2016-01-11T01:19:22+00:00

aaaaah, i now understand, especially the meaning of normalise ...
Thank you so much

Statistics: Posted by karma — Mon Jan 11, 2016 1:19 am

Re: Simple questions

2016-01-11T00:59:13+00:00

karma wrote:

Hello, i have some doubts(?) about Weighting the enumerations..

first of all.. the weight table is used when is calculated the potential and strength of the hand, right?.. then

Code:

 if(ourrank>opprank){ 
    ahead += weightTable[i];
 }
 else if(ourrank==opprank){ 
    tied += weightTable[i];
 }
 total += weightTable[i];
 ...                
 strength = (ahead+tied/2)/total;

is this code right? or "total += weightTable[i]" should be "total += 1"

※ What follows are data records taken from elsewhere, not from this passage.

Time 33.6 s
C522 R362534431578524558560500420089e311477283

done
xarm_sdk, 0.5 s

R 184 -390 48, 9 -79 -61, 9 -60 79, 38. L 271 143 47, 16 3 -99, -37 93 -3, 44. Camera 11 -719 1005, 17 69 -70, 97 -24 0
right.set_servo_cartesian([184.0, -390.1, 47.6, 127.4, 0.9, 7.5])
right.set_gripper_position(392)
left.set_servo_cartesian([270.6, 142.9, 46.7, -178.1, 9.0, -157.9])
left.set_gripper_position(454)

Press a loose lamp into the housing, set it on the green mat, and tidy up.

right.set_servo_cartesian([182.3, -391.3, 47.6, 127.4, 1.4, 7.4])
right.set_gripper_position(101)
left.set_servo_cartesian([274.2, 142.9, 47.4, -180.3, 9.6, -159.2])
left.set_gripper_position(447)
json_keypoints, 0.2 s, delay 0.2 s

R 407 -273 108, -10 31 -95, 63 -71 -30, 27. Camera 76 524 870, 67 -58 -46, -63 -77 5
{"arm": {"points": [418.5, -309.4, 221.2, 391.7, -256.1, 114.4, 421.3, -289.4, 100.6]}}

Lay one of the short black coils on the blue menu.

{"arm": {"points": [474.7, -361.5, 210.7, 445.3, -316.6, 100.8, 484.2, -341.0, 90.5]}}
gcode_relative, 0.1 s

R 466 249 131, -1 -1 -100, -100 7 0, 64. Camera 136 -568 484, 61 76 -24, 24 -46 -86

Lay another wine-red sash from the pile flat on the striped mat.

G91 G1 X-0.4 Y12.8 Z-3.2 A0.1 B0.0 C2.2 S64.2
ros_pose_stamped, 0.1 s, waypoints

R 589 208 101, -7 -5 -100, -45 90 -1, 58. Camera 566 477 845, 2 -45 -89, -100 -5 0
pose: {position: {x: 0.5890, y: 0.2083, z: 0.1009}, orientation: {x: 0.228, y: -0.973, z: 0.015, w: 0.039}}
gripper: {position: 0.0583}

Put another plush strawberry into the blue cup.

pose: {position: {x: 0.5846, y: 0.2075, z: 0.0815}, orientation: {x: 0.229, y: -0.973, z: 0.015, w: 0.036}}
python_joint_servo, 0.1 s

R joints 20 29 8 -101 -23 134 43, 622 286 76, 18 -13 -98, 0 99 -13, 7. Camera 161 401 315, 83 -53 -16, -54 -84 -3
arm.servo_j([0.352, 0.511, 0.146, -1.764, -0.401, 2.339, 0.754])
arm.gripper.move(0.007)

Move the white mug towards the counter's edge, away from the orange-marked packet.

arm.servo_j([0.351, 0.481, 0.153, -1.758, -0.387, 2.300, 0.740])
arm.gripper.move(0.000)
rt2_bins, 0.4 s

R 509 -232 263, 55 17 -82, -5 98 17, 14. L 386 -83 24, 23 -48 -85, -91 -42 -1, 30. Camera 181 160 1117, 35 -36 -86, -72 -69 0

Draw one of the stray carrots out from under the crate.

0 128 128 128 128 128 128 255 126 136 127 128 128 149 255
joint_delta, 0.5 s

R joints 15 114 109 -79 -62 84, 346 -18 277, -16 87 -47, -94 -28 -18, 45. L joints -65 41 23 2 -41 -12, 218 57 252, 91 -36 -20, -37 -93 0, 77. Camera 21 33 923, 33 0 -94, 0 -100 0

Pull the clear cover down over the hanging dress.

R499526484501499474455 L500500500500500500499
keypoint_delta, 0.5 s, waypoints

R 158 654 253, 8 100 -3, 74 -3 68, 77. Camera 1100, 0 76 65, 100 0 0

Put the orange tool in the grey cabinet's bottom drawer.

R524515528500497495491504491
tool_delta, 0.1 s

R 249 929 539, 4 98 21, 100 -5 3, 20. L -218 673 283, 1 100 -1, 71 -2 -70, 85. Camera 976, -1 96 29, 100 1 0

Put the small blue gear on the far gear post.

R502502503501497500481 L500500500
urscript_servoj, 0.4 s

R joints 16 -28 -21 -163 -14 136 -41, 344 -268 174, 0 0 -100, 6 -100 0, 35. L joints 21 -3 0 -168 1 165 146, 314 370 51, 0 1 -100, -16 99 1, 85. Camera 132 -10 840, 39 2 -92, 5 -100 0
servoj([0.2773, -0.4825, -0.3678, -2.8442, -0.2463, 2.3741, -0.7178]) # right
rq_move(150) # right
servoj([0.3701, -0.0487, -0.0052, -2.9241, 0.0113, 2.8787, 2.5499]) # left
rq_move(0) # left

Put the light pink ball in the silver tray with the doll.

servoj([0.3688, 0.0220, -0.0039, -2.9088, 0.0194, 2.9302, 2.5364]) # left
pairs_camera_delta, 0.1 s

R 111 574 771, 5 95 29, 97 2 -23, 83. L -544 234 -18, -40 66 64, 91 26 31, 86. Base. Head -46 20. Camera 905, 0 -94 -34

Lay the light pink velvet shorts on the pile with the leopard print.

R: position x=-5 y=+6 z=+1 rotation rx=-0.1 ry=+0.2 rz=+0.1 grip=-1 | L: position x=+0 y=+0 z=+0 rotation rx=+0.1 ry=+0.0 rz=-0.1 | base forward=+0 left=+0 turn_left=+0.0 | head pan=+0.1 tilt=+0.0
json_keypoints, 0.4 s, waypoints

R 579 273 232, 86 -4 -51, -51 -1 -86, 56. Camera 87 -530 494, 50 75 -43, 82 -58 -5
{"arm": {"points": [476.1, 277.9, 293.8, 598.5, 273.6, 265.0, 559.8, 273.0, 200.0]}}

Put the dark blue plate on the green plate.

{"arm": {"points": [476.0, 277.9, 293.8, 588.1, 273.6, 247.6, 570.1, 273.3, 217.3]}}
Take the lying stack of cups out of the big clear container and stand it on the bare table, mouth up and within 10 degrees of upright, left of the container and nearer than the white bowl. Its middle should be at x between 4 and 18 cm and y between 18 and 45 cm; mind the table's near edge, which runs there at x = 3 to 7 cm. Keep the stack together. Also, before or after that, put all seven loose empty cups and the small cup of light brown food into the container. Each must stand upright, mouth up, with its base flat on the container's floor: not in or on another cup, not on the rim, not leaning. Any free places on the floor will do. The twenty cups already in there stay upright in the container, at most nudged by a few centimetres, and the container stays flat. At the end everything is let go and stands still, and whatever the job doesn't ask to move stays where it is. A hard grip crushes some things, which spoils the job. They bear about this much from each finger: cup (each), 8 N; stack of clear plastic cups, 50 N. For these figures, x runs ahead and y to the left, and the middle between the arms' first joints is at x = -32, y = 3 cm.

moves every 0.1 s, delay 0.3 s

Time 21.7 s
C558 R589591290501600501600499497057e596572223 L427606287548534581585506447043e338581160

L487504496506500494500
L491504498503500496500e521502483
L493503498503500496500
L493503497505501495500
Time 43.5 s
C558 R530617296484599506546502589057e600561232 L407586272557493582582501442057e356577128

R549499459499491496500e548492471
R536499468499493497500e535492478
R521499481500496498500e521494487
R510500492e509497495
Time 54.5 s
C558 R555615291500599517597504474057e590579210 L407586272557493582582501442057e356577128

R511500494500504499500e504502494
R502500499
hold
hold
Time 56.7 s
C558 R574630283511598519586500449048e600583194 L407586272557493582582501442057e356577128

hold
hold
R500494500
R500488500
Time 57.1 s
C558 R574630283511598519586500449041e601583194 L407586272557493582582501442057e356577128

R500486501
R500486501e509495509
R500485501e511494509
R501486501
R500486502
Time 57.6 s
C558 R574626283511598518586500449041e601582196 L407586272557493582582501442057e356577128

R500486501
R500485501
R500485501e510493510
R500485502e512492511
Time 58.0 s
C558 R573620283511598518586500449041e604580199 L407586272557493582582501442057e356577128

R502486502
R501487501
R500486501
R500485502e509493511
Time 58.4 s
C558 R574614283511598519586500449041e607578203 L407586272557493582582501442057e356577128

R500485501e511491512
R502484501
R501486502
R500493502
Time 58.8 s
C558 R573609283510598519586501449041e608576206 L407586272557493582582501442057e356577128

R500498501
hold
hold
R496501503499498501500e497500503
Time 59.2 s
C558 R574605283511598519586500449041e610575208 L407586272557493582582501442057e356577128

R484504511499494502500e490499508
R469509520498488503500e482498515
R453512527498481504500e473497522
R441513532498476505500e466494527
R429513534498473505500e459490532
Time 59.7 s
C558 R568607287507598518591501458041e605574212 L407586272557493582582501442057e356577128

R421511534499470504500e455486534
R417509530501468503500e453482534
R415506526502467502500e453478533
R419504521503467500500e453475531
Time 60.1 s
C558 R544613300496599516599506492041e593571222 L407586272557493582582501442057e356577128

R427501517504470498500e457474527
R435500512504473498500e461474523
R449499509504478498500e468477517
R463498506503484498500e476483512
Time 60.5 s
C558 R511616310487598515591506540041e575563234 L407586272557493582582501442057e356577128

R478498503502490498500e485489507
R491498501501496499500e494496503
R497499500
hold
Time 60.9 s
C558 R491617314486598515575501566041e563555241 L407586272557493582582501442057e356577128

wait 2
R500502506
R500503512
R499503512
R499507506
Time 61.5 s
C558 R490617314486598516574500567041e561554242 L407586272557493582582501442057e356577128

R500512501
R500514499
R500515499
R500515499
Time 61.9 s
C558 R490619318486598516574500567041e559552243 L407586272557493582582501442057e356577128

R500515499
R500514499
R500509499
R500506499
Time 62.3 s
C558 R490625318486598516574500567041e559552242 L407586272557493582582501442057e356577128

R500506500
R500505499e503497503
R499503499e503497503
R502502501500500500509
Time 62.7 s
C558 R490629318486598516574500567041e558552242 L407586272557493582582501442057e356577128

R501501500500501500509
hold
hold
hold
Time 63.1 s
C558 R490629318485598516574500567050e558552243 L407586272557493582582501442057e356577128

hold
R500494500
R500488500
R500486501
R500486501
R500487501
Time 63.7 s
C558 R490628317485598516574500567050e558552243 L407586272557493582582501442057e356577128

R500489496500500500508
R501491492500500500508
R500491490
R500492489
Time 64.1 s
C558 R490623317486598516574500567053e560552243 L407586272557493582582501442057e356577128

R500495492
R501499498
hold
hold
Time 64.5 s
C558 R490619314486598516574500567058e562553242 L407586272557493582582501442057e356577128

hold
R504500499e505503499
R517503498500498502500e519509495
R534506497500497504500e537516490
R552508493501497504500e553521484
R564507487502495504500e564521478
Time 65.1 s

Yes, that code looks right, and "total += 1" looks wrong.

karma wrote:

second..
According to Davidson paper:

Code:

UpdateWeightTable(Action A, WeightTable WT, GameContext GC, OpponentModel OM)
{
     for each (entry E in WT)
     {
          ProbabilityDistribution PT[FOLD,CALL,RAISE]
          PT = PredictOpponentAction(OM, E, GC)
          WT[E] = WT[E] * PT[A]
     }
}

"The relative value for each hand is increased or decreased to be consistent with every opponent action."

i can't see the way of increase the value with WT[E] = WT[E] * PT[A], if WT[E] is between 0 to 1, and in each street is mutiplied by other value between 0 to 1... how this work?

Thanks

With that algorithm, you are right, WT[x] will only decrease. But the word "relative" is crucial here.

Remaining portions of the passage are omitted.